Я оплакиваю друга, талантливого скульптора, которого сгубила любовь. Он работал над моим бюстом в гипсе и не успел закончить. И меня не обессмертил в скульптуре, и сам не вошел в историю искусства. Думаю, что его место в истории Любви.
Мы были близкими соседями — когда он рубил камень, осколки летели ко мне в окно.
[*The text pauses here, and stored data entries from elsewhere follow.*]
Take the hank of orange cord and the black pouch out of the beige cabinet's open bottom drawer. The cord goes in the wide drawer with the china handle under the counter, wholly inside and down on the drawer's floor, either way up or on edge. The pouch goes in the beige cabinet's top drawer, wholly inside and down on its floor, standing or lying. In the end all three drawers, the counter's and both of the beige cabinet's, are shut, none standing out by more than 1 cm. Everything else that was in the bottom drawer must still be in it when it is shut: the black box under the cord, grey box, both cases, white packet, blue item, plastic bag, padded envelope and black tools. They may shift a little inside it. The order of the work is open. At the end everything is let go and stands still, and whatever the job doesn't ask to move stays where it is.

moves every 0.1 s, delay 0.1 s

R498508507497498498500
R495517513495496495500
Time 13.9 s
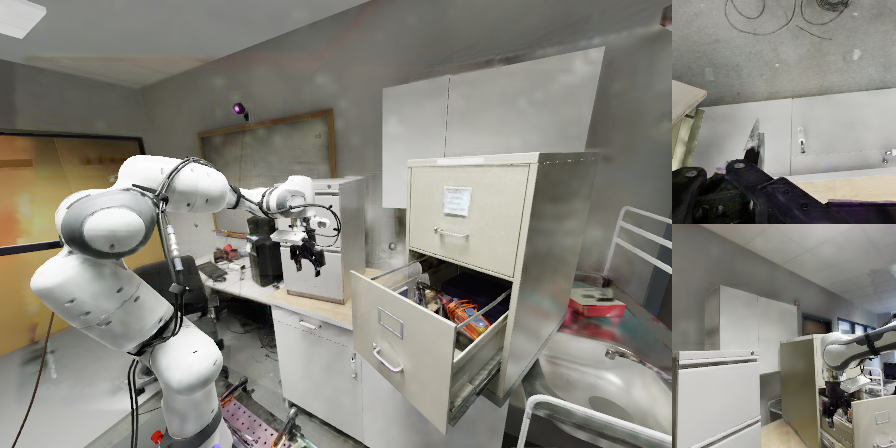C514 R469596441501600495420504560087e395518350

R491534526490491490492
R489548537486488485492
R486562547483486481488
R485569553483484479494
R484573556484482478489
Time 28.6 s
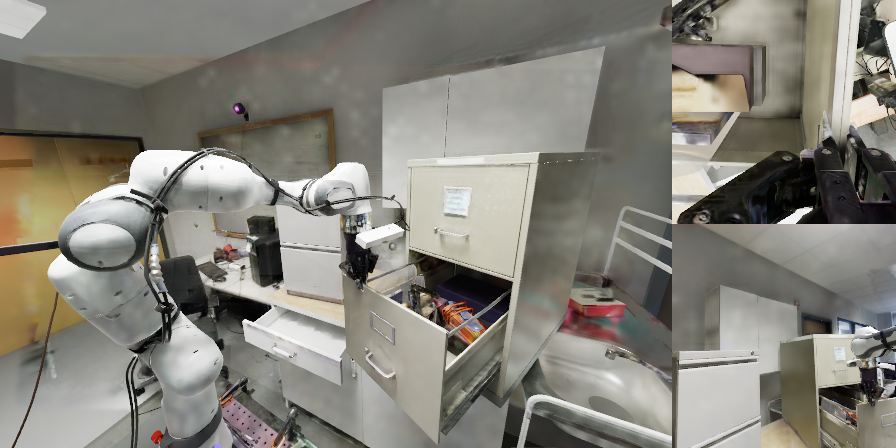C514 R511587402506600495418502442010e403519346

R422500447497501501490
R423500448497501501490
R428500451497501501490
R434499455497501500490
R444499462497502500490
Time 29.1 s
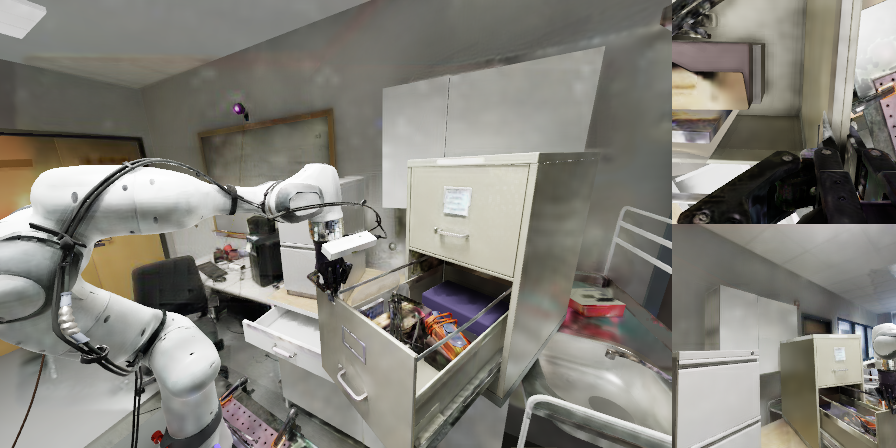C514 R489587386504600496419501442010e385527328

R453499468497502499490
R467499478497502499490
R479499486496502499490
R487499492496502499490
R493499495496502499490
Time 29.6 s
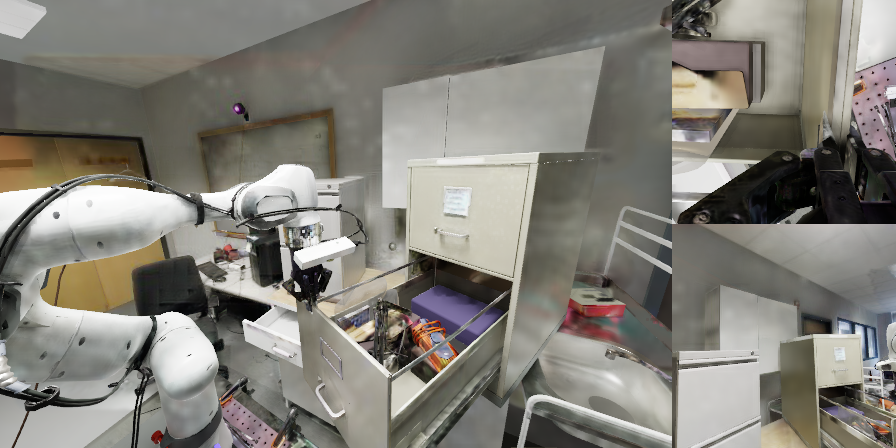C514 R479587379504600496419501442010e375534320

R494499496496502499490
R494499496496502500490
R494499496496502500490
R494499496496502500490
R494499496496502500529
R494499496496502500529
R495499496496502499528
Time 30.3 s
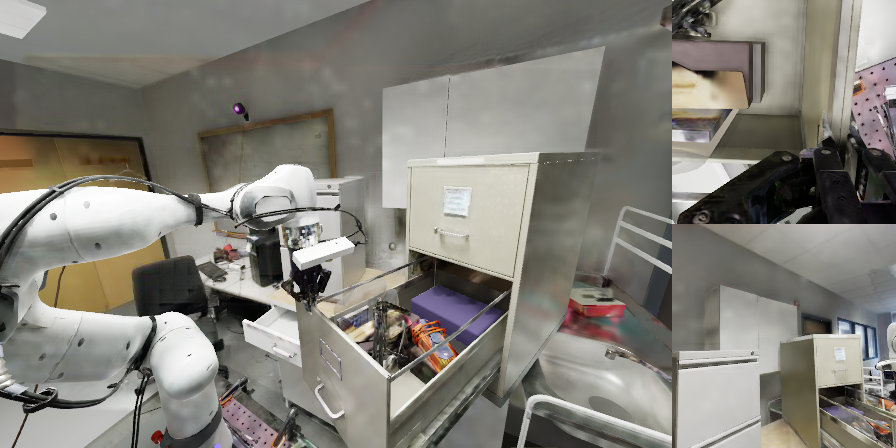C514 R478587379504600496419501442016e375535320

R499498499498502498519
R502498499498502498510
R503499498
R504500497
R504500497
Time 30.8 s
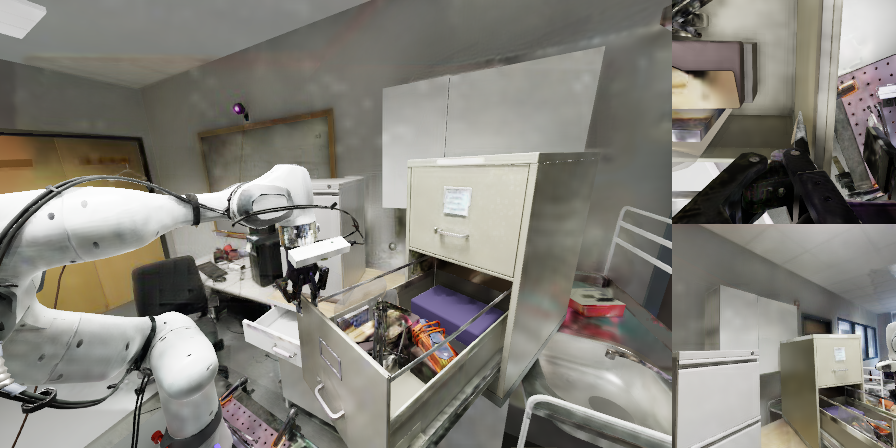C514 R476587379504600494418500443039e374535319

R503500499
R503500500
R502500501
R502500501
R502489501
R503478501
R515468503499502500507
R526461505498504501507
Я знал его модели, иногда он посылал их ко мне для обозрения, хотя я и не художник. Он считал человеческое тело, особенно женское, произведением искусства и даже одно время придерживался теории, что его можно творчески формировать путем соответствующего питания...
Кроме этих эстетически-диетических размышлений, запечатленных на бумаге, он оставил мраморную фигуру в натуральную величину, изображавшую женщину, ждущую чего-то. Я знал ее, она не любила ждать, имела красивого мужа и сама была красивой. Они согласились позировать оба, только муж не сохранился.
Помню день, когда погибло его изваяние. Мы сидели в студии, скульптор созерцал статую этой женщины. Он уже тогда был влюблен в нее и мог говорить о ней часами, не упоминая ни словом ее мужа, хотя его изображение стояло тут же. Продолжая глядеть на статую, он оказал о ней что-то особенно теплое. И тут фигура мужа словно шевельнулась, скрипнула, а может, это скрипнул пол. Казалось, муж собрался отомстить за честь жены и сейчас разделается, с соперником. Скульптор схватил молоток. Как ни странно это звучит, но действовал он словно бы в порядке самозащиты и голову мужу расколотил, спасая свою жизнь. Статуя женщины при этом даже не вздрогнула.
После этого любовь скульптора к своему творению расцвела еще ярче, опустошая душу творца. Целыми днями глядел он на статую, шептал ей что-то на ухо, о чем-то умолял. Обычно безразличный к своей внешности, он стал бриться, причесываться, тщательно одеваться — он хотел понравиться ей любой ценой. Приносил статуе цветы, играл ей на арфе, читал стихи. Он углубился в мифологию, штудировал легенду о Пигмалионе. В его глазах я видел пламя надежды.
Желая отвлечь его, я как-то заглянул к нему с моей знакомой, женщиной из плоти и крови, причем весьма привлекательной. Но и ей не удалось победить статую, живая женщина оказалась посрамленной. Признаться, после этого и я к ней охладел.
Потом я попробовал подействовать на него словесно.
— Статуя прекрасна, дорогой маэстро, но холодна. Ведь вы же не можете жить с камнем.
— Случается, что камень оживает от большой любви... Галатея ожила. Почему бы и моей не ожить?.. Вчера вечером у нее заблестели глаза... И рука была теплее, чем обычно... А губы — жаль, что вы не видели ее губ — они дрогнули!
Он и разговаривал все менее охотно, стал ворчлив и флегматичен, мог часами стоять неподвижно перед статуей и смотреть ей в глаза, не обращал внимания на окружающих, многих вообще не узнавал. И статуя непрерывно вглядывалась в него своими каменными глазами. До последней минуты он надеялся, что оживит ее.
Как-то я позвал его через окно. Он не ответил. Я позвал вторично. Он даже не шевельнулся. Обеспокоенный, я вбежал в его комнату. Напротив статуи женщины стояла статуя моего друга. Свершилось. Он перешел границу, которую не пересекал еще ни один скульптор: перешел на сторону камня. Видно, ему хорошо было с той стороны: лицо его было умиротворенным, даже счастливым.
Вот и все. Вынос состоялся через три дня, в парк. Стоят теперь на главной аллее он и она, обращенные мраморными лицами друг к другу. Посвященные говорят, что, когда бывает очень тихо, слышно, как в парке бьется сердце.